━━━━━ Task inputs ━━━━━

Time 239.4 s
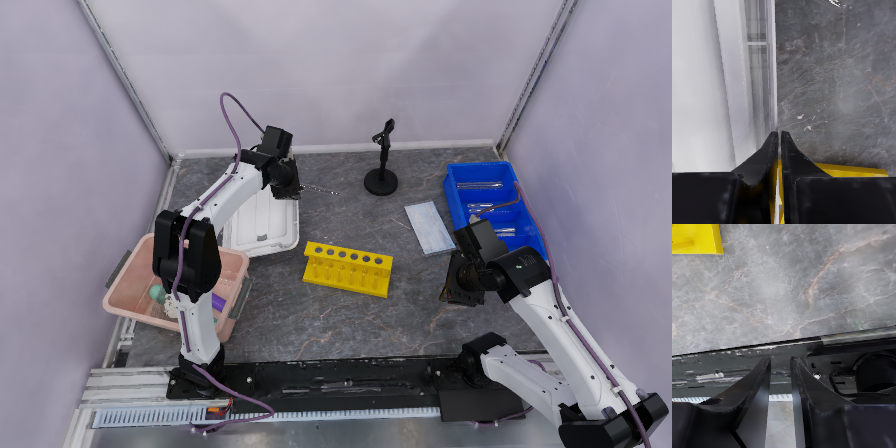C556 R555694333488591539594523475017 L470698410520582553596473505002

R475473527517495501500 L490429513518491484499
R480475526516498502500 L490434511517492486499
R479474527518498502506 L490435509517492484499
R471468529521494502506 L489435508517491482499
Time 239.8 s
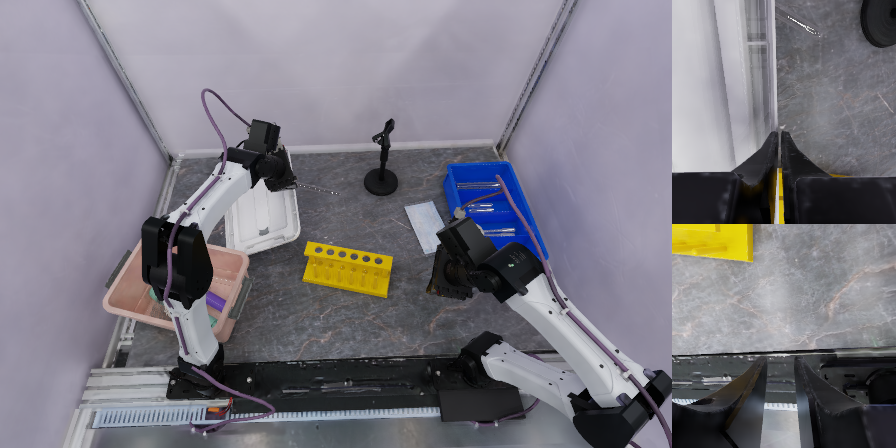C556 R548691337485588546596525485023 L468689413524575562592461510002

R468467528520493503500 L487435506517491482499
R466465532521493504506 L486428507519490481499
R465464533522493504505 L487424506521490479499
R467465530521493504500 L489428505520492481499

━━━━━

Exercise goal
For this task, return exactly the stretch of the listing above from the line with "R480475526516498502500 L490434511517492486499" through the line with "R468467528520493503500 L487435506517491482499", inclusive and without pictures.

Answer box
R480475526516498502500 L490434511517492486499
R479474527518498502506 L490435509517492484499
R471468529521494502506 L489435508517491482499
Time 239.8 s
C556 R548691337485588546596525485023 L468689413524575562592461510002

R468467528520493503500 L487435506517491482499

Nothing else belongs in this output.